А так как в Петербурге не редкость они и зимней порою, то в этих переулках всегда царит полумрак, то синеватый, то полный жёлтой рыхлой мути.

Кто проходил по Академическому переулку, тот замечал этот высокий дом, имеющий две парадные двери, одна из них почему-то заперта, а другая хлопает, когда, уступая напору с улицы, она упорно возвращается на своё место.

Алис, вынув из кармана записку, с удивлением заметила, что номер 9 и есть этот дом, так бросившийся ей в глаза ранее. Девушка прошла мимо запертой двери, и когда другая захлопнулась гулко за ней, поднялась в третий этаж и позвонила.

Открыла дверь, должно быть, кухарка, женщина в чёрном платье в чёрную точку, формы её тела были так округлы и рыхлы, что не верилось, что в теле имеется скелет, вся она была сделана точно из ваты.

– Это не здесь… во дворе.

Подворотня не была длинной, дом узкий, во дворе сложены дрова… поздняя осень… и на них лежал недавно просыпавшийся снег; кирпичная стена за ними казалась особенно красной.

Алис хотелось увидеть этого странного человека, с которым она познакомилась неожиданным образом, он, этот человек, поразил её воображение своим красивым лицом, и то, что о нём она слышала, ещё более заинтересовало и толкнуло на этот шаг, первый в её жизни, в ином душевном настроении <она на него> никогда бы не решилась.

Адрес Алис узнала в Академии.

Теперь она подымалась по лестнице; лестнице, не схожей с той, на которой была перед этим. Ступени сбиты, перила из железных прутьев, на площадках временами открывалась дверь и видна была кухня с большой плитой, на плите шипело и жарилось, шёл чад и пахло котлетами.

С верхней площадки раздался высокий женский голос: «кешопа, кешопа»>{1}!

Действительно, на лестнице стоял острый запах кошек.
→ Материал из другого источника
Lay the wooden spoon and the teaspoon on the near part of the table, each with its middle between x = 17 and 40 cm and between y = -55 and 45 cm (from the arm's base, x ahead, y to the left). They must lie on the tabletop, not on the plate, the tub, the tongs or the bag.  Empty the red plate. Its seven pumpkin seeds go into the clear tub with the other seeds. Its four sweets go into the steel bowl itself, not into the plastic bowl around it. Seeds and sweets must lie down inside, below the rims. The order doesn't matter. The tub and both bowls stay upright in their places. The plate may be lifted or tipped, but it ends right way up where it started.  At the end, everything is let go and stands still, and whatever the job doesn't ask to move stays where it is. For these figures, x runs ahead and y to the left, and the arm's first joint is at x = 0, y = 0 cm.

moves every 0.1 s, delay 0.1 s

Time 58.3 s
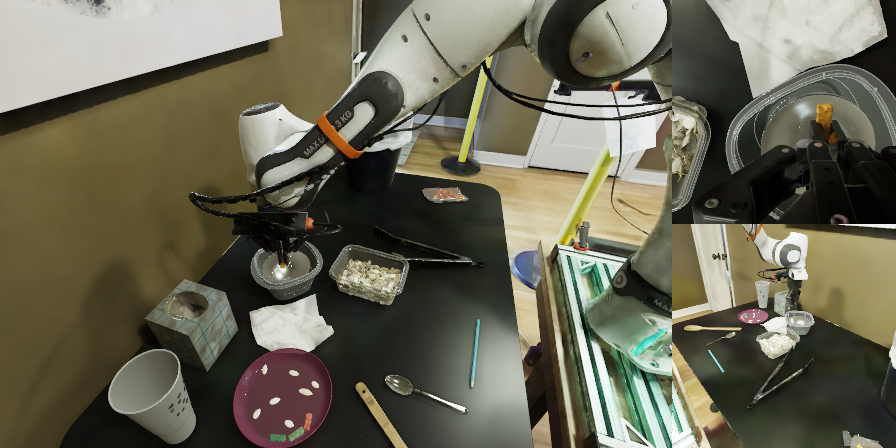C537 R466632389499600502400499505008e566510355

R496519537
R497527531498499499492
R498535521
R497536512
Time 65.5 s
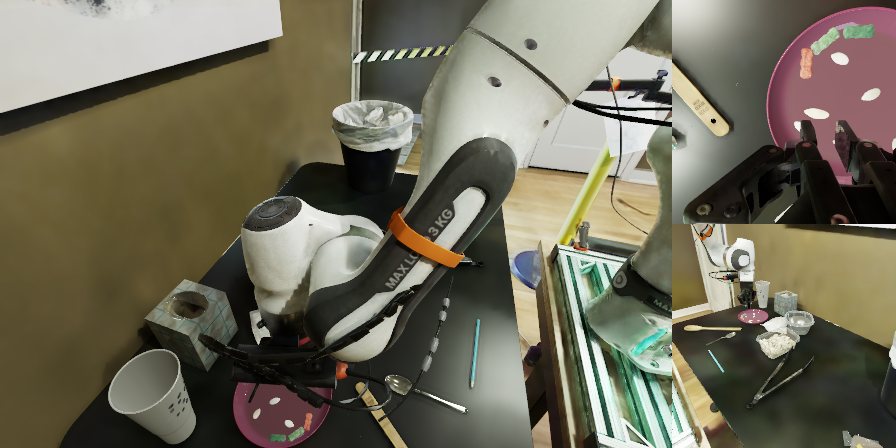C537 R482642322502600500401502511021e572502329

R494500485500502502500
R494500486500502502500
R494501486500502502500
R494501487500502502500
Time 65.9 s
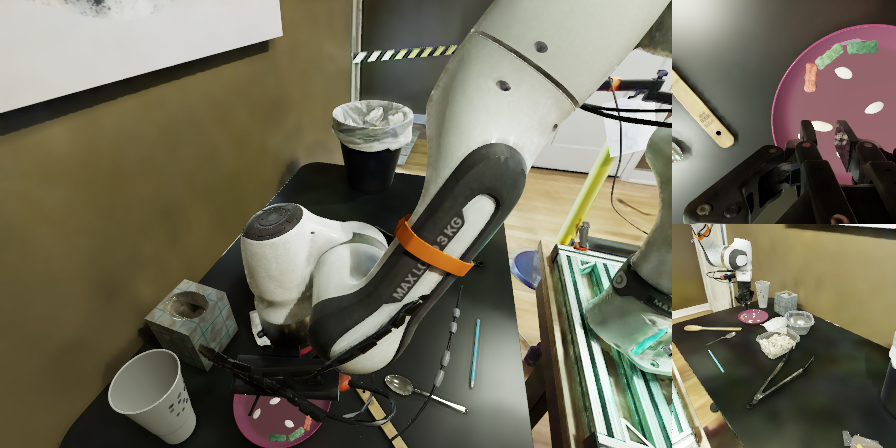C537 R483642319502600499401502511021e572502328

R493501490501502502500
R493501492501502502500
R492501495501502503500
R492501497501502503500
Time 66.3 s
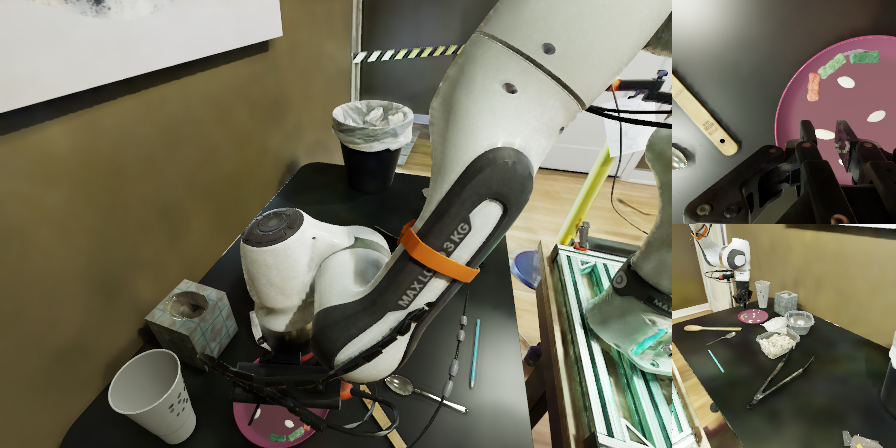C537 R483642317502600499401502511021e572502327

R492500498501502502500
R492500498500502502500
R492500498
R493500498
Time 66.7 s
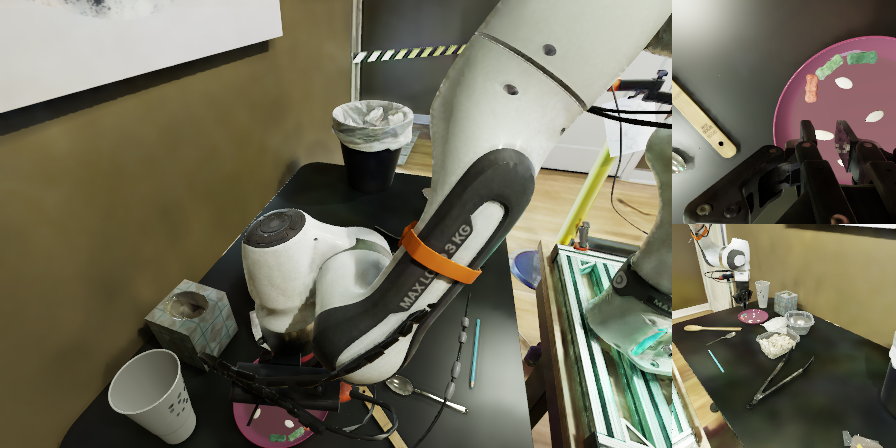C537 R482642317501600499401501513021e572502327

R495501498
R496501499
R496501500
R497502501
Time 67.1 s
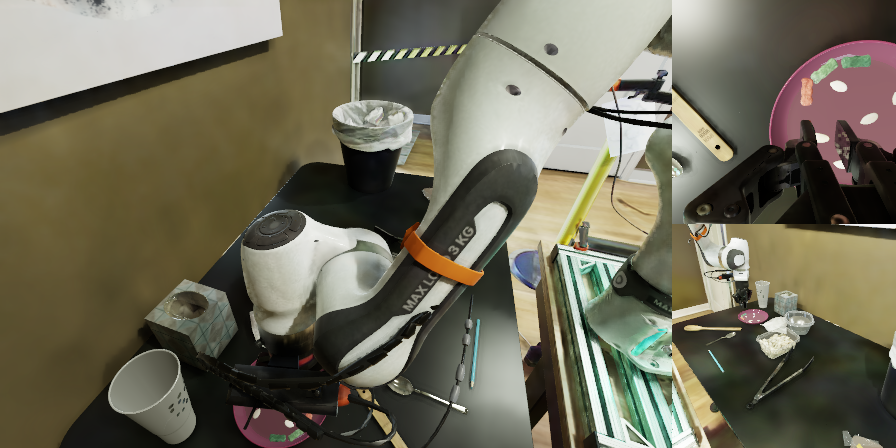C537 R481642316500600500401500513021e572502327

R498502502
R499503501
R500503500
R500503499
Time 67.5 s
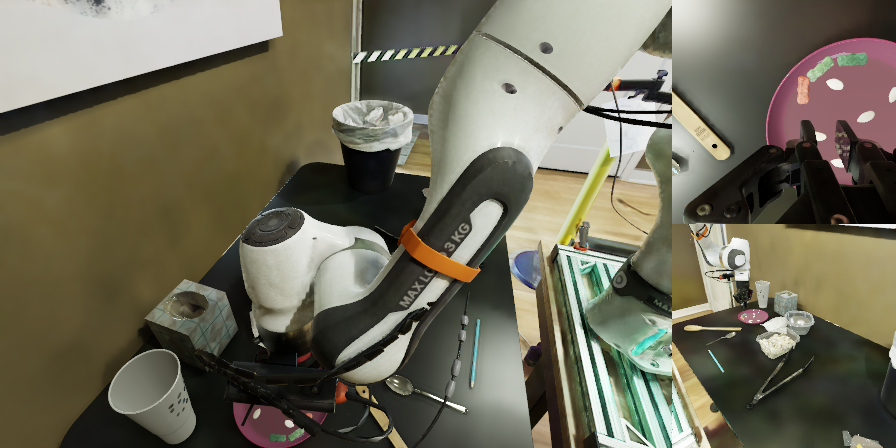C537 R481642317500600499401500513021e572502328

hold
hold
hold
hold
Они перебегали несколько раз дорогу Алис.

Лестница после третьего этажа стала совсем тёмной, и девушка не знала, куда ей идти, если бы перед ней не показалась фигура старушки немки, взявшейся её проводить.

– Вот здесь, барышня, прямо, не бойтесь упасть…
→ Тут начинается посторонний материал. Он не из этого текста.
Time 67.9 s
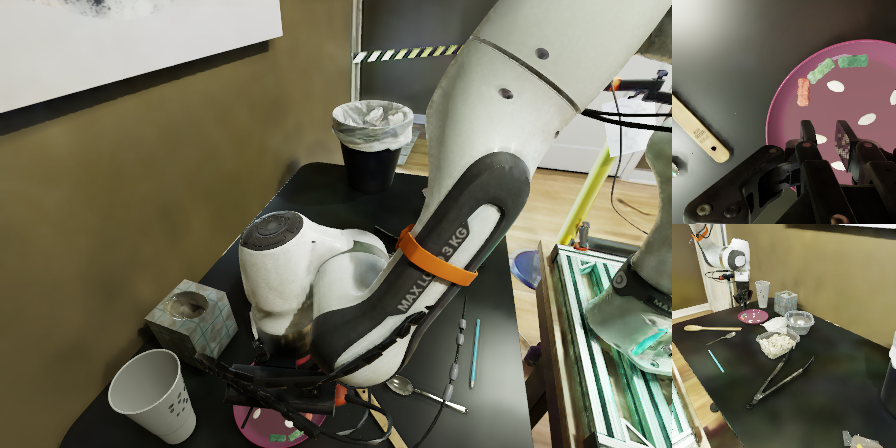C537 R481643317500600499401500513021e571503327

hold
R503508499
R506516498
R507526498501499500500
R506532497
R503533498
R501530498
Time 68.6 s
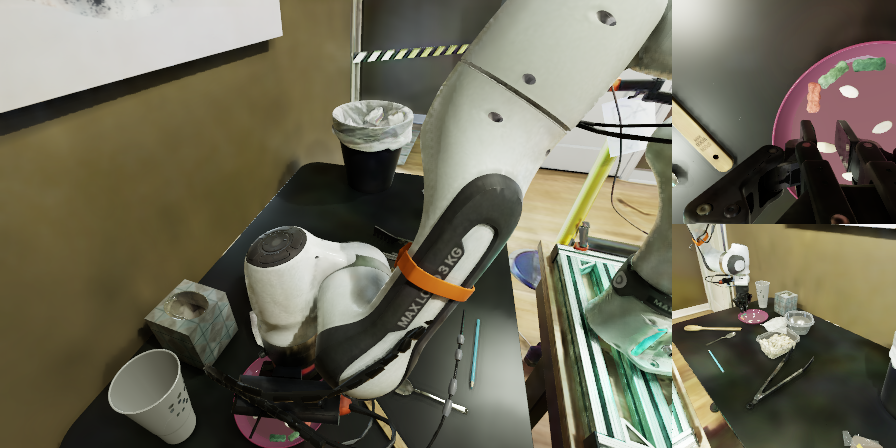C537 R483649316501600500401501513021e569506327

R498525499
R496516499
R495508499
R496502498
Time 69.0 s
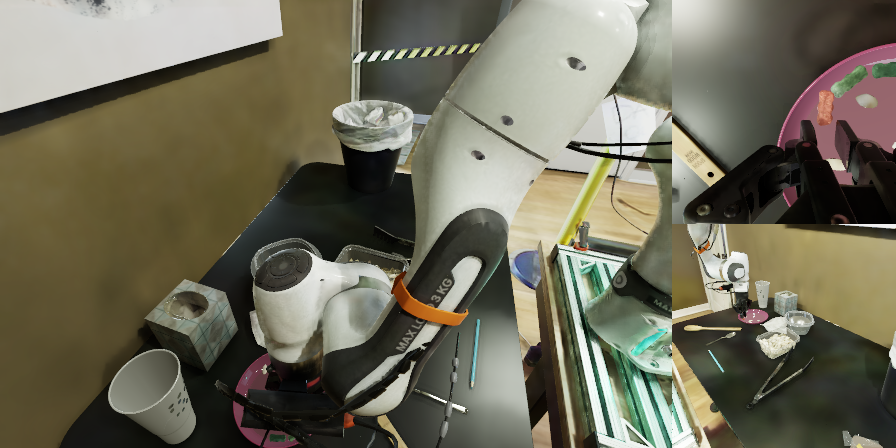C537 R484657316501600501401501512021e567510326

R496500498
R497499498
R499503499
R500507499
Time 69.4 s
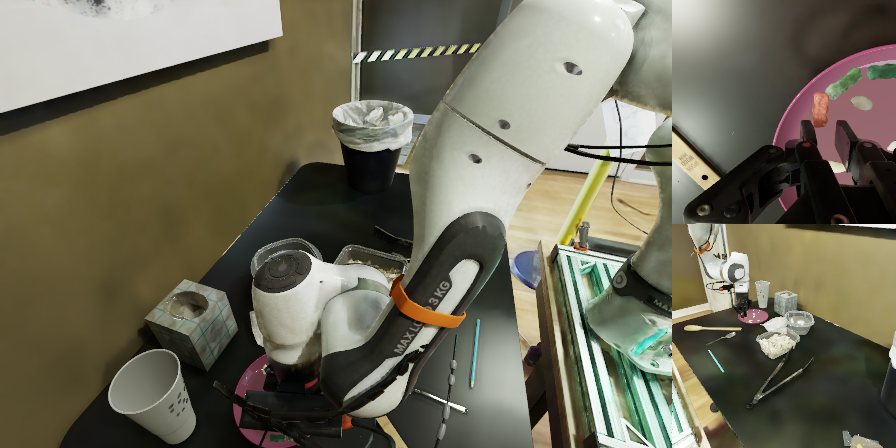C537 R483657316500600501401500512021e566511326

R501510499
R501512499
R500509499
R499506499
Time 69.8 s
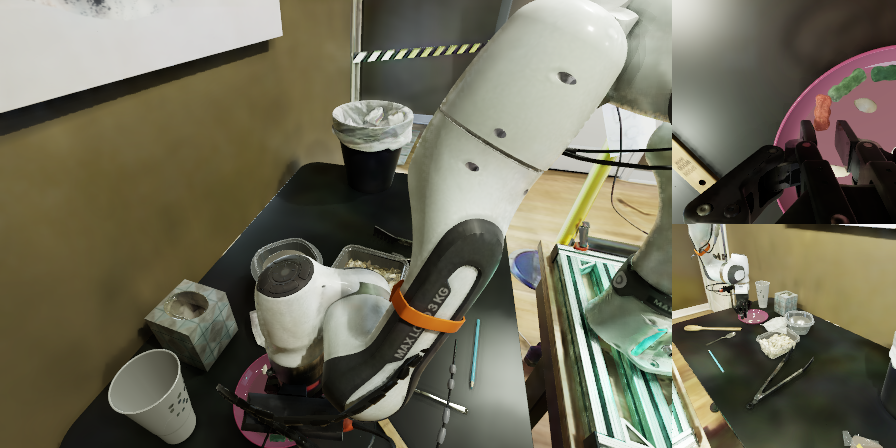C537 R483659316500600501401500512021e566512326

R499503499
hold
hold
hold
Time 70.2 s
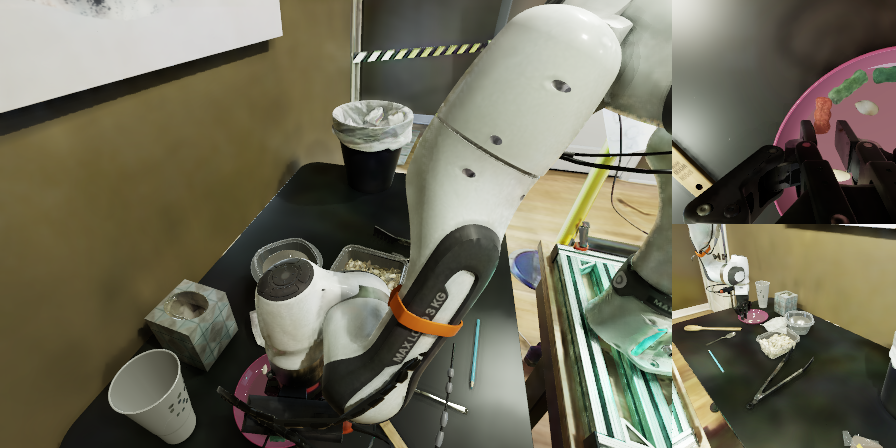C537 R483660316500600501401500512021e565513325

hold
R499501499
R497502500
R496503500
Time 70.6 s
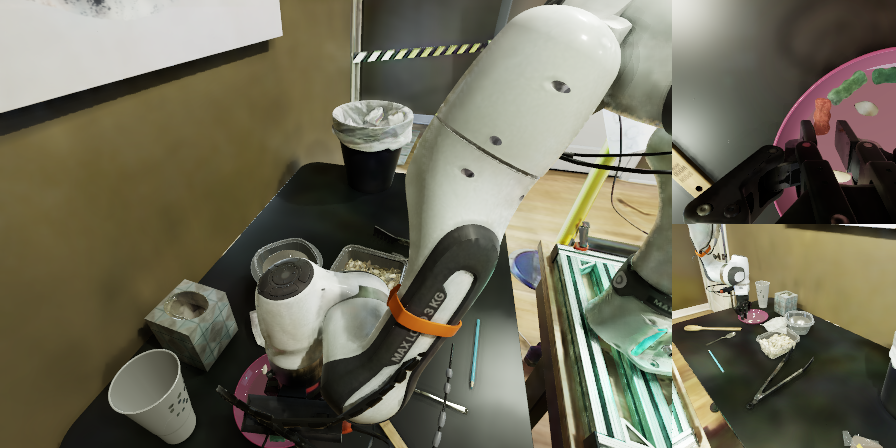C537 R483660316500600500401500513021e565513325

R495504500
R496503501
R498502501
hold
Было абсолютно темно. Алис верила словам руководительницы, из предосторожности вытянула руки, идущая впереди, постучав и открыв вторую дверь, сказала:

– Вот вам Филонов…

Глава II. Утёс, о который разбиваются волны

Алис стояла на пороге довольно просторной комнаты, комнаты, вытянутой по направлению к окну, виднелся стол, на нём чайник, чашка и что-то накрытое бумагой, тут же большая доска, к которой был приколот рисунок, начатый акварелью, в комнате был ещё один стол, диван со спинкой, обитой материей, и два стула. По стенам висели картины, они не были ни на подрамниках, ни в рамах – написанные на больших листах проклеенной бумаги.
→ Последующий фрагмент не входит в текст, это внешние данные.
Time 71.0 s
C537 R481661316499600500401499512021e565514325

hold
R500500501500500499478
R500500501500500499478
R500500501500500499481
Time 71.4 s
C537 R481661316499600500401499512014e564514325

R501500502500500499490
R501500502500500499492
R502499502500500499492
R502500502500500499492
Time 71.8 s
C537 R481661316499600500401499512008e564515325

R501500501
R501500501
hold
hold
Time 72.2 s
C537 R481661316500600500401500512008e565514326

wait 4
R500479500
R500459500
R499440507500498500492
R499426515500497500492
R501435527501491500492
Филонов стоял перед одной из них, приколотой около окна, в правой руке его кисти, в левой палитра, он обернулся по направлению Алис.

– Женщина?!

– Не женщина, а девушка.

– Я антифеминист…

– Я не фемина, а пуэлла>{2}!

Филонов улыбнулся и сказал:

– Тогда войдите… Садитесь на диван и не мешайте мне заканчивать эту собачью ногу.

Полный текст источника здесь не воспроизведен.